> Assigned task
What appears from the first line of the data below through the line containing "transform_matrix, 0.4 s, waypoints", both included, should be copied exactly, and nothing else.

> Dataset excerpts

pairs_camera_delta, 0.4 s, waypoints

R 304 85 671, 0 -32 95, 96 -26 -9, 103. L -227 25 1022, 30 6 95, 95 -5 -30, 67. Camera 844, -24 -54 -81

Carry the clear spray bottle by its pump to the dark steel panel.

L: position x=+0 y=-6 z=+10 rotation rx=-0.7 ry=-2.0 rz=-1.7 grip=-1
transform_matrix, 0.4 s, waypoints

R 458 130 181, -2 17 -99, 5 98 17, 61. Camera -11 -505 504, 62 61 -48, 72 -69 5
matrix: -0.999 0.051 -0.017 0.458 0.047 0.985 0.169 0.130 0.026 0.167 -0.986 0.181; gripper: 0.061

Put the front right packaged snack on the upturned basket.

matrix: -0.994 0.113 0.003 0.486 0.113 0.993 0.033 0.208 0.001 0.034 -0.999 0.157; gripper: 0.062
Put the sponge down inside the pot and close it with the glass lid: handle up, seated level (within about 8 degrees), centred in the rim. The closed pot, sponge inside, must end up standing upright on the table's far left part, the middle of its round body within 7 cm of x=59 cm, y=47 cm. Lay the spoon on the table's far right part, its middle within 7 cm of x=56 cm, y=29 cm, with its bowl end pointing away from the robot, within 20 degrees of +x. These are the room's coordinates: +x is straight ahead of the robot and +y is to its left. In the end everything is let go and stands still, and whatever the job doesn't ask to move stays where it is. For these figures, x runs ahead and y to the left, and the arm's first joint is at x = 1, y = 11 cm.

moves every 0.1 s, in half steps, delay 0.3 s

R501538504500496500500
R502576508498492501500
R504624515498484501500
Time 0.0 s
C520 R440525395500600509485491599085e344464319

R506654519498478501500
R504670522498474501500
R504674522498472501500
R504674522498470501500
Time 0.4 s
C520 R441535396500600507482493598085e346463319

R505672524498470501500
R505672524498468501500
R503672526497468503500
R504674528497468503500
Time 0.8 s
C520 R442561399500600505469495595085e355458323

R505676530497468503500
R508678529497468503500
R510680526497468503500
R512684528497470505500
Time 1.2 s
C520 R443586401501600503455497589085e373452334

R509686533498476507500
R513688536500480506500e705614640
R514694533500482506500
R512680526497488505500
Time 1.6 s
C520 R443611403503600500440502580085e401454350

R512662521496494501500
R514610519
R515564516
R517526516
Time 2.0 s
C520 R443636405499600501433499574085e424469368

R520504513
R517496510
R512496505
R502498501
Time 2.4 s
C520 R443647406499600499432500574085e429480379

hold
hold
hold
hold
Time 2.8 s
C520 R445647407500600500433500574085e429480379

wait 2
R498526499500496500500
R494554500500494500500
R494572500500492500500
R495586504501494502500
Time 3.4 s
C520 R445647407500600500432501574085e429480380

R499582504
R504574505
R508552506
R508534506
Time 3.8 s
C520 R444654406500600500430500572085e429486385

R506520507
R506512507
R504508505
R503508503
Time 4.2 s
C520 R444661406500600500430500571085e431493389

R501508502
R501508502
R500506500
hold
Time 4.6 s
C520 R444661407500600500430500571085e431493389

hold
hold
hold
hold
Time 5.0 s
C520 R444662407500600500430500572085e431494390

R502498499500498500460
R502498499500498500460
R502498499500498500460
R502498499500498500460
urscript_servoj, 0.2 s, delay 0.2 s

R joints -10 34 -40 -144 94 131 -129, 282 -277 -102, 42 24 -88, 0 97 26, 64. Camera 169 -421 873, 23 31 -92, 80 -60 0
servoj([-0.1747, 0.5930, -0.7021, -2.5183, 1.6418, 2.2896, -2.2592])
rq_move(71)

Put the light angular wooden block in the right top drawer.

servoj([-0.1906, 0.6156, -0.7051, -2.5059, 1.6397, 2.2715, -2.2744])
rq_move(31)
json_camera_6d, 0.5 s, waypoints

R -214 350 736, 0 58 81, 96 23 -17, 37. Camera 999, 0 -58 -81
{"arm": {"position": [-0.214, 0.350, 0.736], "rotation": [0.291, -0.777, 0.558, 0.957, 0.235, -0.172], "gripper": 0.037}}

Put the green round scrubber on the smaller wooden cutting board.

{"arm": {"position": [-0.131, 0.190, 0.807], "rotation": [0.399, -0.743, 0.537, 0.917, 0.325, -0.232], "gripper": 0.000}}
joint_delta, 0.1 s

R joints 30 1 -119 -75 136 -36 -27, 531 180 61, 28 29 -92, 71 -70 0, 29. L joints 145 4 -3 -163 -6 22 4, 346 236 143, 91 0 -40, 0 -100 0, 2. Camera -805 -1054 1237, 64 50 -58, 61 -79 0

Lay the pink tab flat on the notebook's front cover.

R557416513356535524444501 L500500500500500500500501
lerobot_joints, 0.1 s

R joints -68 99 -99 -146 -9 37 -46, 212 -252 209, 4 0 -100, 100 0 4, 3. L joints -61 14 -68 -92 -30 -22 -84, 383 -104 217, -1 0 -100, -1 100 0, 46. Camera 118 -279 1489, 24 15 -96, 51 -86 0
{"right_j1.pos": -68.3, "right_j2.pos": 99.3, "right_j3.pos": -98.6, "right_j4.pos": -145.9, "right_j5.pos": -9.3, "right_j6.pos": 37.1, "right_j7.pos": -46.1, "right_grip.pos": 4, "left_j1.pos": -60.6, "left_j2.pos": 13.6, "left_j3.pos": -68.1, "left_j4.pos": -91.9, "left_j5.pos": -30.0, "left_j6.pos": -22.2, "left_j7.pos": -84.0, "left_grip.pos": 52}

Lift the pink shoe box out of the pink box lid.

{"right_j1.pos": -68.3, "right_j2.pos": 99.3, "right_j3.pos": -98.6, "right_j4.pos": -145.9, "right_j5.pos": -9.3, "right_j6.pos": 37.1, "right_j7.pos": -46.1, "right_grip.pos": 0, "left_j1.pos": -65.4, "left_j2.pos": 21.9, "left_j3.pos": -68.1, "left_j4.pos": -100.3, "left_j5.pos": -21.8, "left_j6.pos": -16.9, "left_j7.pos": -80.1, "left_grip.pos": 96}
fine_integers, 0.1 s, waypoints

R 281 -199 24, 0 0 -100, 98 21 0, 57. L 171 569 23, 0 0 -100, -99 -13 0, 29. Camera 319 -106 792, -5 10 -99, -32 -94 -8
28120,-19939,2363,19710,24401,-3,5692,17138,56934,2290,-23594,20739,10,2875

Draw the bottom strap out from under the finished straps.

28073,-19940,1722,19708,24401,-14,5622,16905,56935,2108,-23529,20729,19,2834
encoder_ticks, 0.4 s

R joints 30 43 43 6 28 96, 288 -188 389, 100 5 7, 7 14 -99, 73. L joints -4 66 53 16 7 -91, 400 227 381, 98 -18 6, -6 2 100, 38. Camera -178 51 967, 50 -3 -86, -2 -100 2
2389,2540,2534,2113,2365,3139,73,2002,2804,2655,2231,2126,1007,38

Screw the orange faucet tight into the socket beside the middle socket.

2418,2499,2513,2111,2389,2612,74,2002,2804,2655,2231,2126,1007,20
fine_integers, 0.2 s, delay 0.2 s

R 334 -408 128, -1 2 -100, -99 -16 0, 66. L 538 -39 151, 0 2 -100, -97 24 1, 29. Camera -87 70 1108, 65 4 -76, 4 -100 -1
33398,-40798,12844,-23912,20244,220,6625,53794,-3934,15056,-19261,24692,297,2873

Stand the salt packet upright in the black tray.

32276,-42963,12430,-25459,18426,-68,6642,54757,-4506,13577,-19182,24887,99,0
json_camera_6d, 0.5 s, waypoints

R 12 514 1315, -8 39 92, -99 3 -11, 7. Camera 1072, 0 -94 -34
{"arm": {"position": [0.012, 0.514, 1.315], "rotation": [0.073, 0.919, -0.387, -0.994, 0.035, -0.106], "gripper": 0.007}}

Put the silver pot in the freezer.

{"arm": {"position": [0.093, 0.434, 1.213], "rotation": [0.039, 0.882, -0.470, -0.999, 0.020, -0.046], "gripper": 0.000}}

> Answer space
pairs_camera_delta, 0.4 s, waypoints

R 304 85 671, 0 -32 95, 96 -26 -9, 103. L -227 25 1022, 30 6 95, 95 -5 -30, 67. Camera 844, -24 -54 -81

Carry the clear spray bottle by its pump to the dark steel panel.

L: position x=+0 y=-6 z=+10 rotation rx=-0.7 ry=-2.0 rz=-1.7 grip=-1
transform_matrix, 0.4 s, waypoints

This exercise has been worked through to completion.